Cisco 800 Router stops responding after internet goes down

Author	All Replies
powerpbx join:2012-01-14	Cisco 800 Router stops responding after internet goes down Hi, This has been a problem since day one. IOS version is 15.0 which came with the router. Ethernet4 interface is configured with a static IP and netmask to our Cable ISP provider. Everything works perfectly until the ISP goes down then comes back. Unfortunately the Cisco router stops working after that. The cable company says they can see the interface is plugged in but they get no response. No traffic in or out. Only thing that corrects it is a router reboot. The connection does not go down very often so it has not been a serious problem. I'd like to get to the bottom of it though and fix it. I configured the router using Cisco Configuration Pro since I don't deal with Cisco routers that often and can't be bothered to learn cisco command line configuration.
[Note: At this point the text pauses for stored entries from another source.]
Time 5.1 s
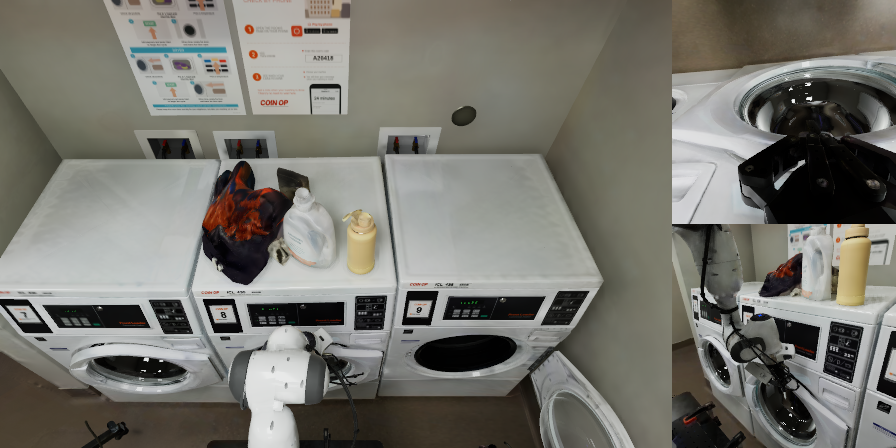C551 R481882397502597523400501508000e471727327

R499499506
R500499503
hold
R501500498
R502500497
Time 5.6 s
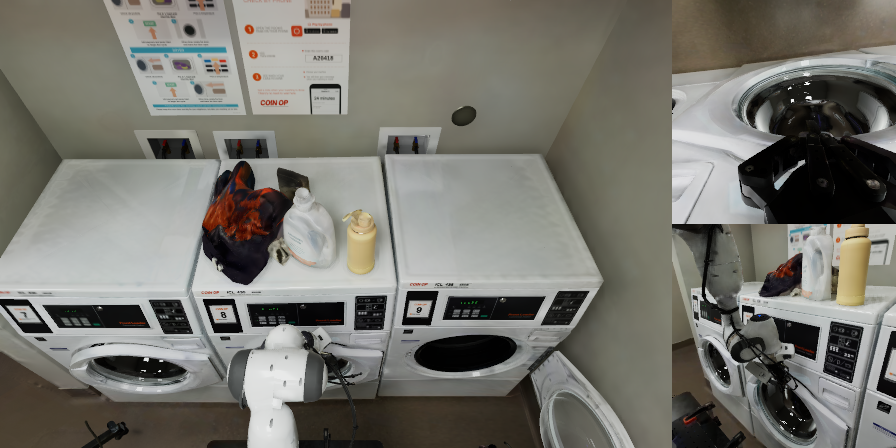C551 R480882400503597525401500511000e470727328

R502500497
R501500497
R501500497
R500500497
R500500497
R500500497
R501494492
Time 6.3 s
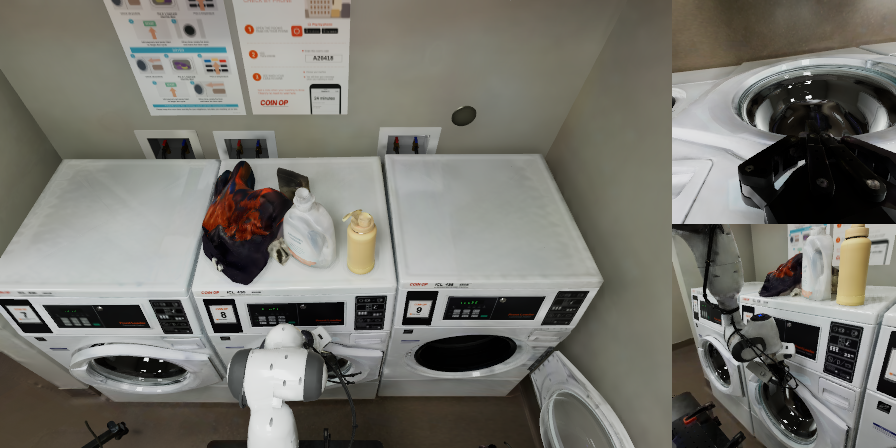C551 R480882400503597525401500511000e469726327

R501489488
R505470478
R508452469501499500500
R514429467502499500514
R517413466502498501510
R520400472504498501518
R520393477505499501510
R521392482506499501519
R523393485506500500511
Here is the running config for Ethernet4 with public static IP replaced with xx. interface FastEthernet4 description $ES_WAN$$ETH-WAN$$FW_OUTSIDE$ ip address xx.xx.xx.xx 255.255.252.0 ip access-group 101 in no ip redirects no ip unreachables no ip proxy-arp ip verify unicast reverse-path ip flow ingress ip nat outside ip inspect CCP_LOW out ip virtual-reassembly duplex auto speed auto !
	to forum · permalink · 2012-01-20 19:20:54 ·
OVERKILL join:2010-04-05 Peterborough, ON Reviews: ·Nexicom	A couple things: 1. Post the entire config please. 2. What kind of bandwidth do you have? I've found the limit in the 861 to be ~38Mbit through NAT with a naked config. Just from what I'm seeing, your config has a lot more going on... 3. Do you have SmartNET? They are DIRT CHEAP for an 800-series router, and would allow you to grab the latest IOS image from Cisco's site which will likely resolve your problem.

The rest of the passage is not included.